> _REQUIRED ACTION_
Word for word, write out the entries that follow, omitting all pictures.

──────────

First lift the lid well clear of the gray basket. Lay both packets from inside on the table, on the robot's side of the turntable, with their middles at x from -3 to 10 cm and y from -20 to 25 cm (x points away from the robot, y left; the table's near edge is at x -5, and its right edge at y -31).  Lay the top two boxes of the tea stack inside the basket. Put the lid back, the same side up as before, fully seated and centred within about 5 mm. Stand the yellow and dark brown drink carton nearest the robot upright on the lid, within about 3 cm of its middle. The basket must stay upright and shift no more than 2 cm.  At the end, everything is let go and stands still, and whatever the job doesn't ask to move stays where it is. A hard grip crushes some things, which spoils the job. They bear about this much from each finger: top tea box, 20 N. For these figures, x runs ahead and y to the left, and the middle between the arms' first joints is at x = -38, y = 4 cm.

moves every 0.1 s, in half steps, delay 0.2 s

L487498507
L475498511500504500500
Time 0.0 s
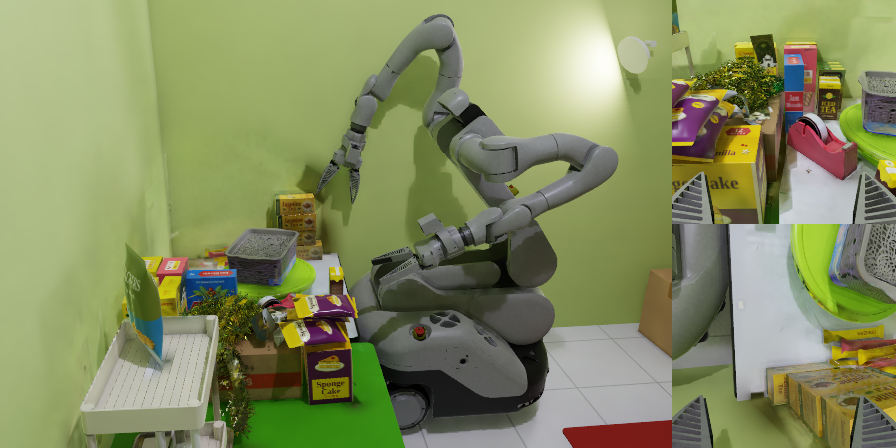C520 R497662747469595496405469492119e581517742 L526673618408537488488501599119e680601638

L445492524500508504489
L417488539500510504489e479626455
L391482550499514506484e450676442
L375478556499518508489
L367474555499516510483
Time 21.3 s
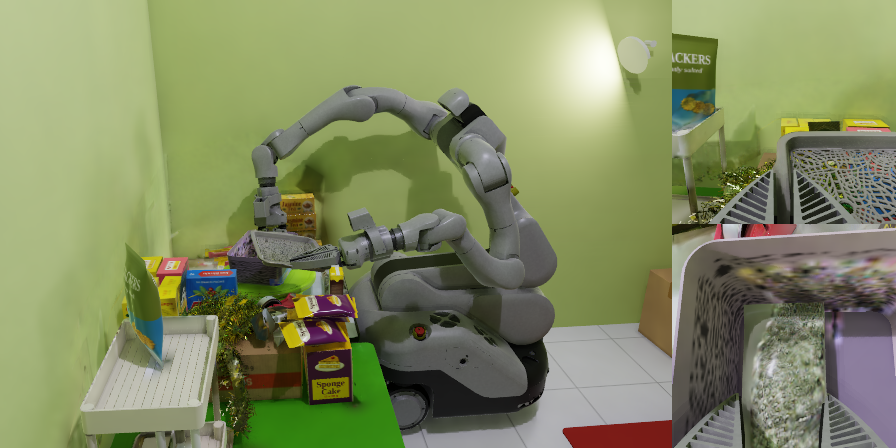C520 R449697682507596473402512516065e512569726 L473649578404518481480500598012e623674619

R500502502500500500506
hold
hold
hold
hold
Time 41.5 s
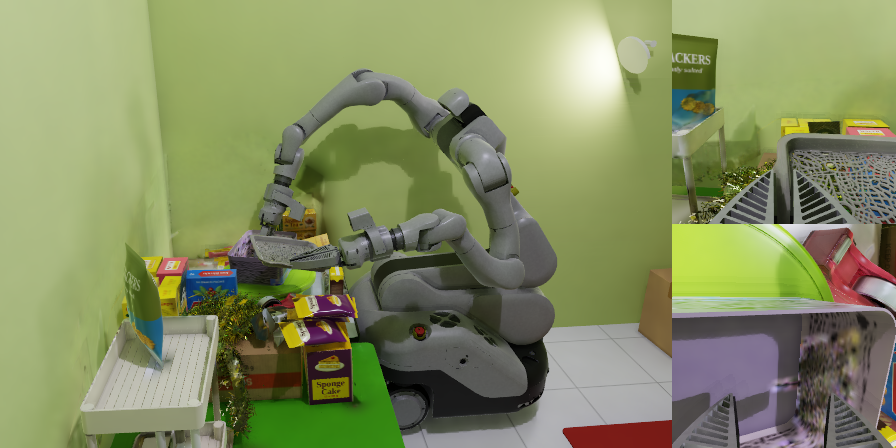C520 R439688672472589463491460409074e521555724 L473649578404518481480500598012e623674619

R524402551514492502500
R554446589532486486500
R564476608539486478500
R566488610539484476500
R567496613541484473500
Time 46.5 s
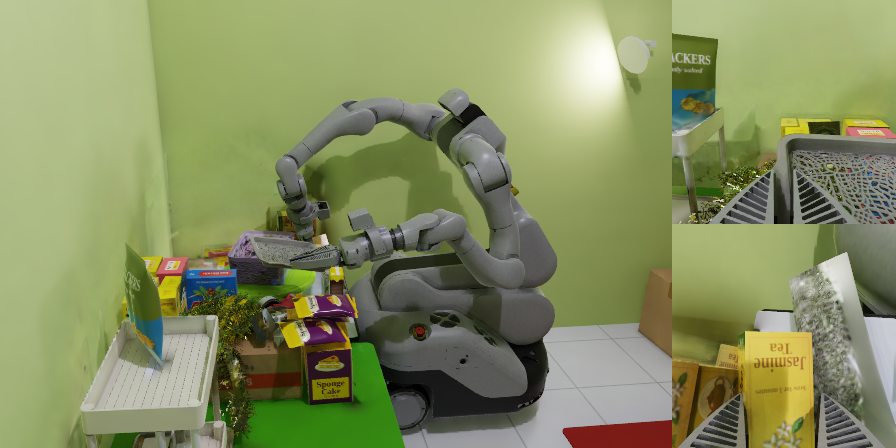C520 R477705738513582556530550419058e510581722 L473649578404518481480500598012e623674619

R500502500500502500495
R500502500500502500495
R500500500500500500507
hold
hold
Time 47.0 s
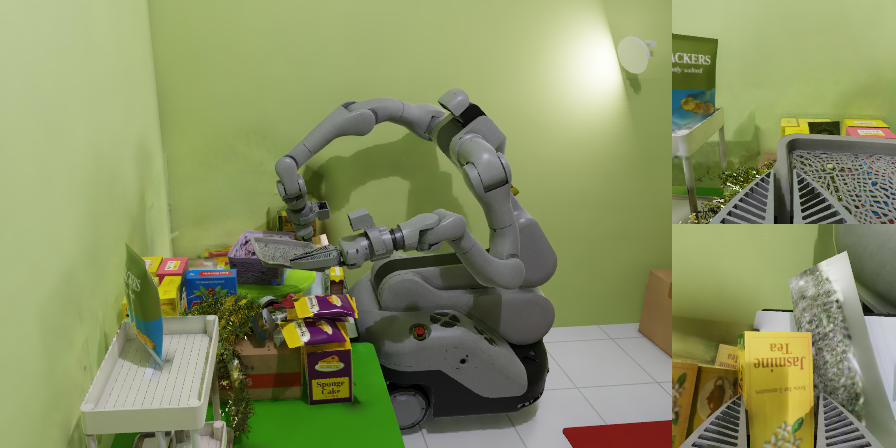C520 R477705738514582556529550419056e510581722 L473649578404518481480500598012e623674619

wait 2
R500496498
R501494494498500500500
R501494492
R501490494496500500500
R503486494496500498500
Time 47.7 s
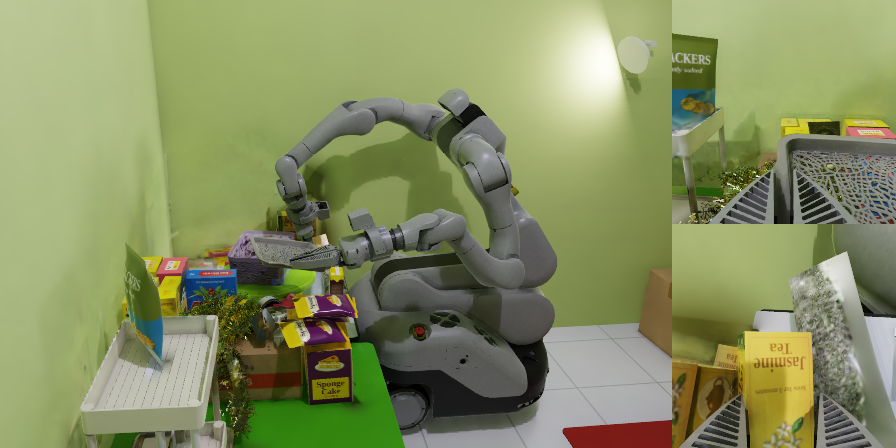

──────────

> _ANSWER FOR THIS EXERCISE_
First lift the lid well clear of the gray basket. Lay both packets from inside on the table, on the robot's side of the turntable, with their middles at x from -3 to 10 cm and y from -20 to 25 cm (x points away from the robot, y left; the table's near edge is at x -5, and its right edge at y -31).  Lay the top two boxes of the tea stack inside the basket. Put the lid back, the same side up as before, fully seated and centred within about 5 mm. Stand the yellow and dark brown drink carton nearest the robot upright on the lid, within about 3 cm of its middle. The basket must stay upright and shift no more than 2 cm.  At the end, everything is let go and stands still, and whatever the job doesn't ask to move stays where it is. A hard grip crushes some things, which spoils the job. They bear about this much from each finger: top tea box, 20 N. For these figures, x runs ahead and y to the left, and the middle between the arms' first joints is at x = -38, y = 4 cm.

moves every 0.1 s, in half steps, delay 0.2 s

L487498507
L475498511500504500500
Time 0.0 s
C520 R497662747469595496405469492119e581517742 L526673618408537488488501599119e680601638

L445492524500508504489
L417488539500510504489e479626455
L391482550499514506484e450676442
L375478556499518508489
L367474555499516510483
Time 21.3 s
C520 R449697682507596473402512516065e512569726 L473649578404518481480500598012e623674619

R500502502500500500506
hold
hold
hold
hold
Time 41.5 s
C520 R439688672472589463491460409074e521555724 L473649578404518481480500598012e623674619

R524402551514492502500
R554446589532486486500
R564476608539486478500
R566488610539484476500
R567496613541484473500
Time 46.5 s
C520 R477705738513582556530550419058e510581722 L473649578404518481480500598012e623674619

R500502500500502500495
R500502500500502500495
R500500500500500500507
hold
hold
Time 47.0 s
C520 R477705738514582556529550419056e510581722 L473649578404518481480500598012e623674619

wait 2
R500496498
R501494494498500500500
R501494492
R501490494496500500500
R503486494496500498500
Time 47.7 s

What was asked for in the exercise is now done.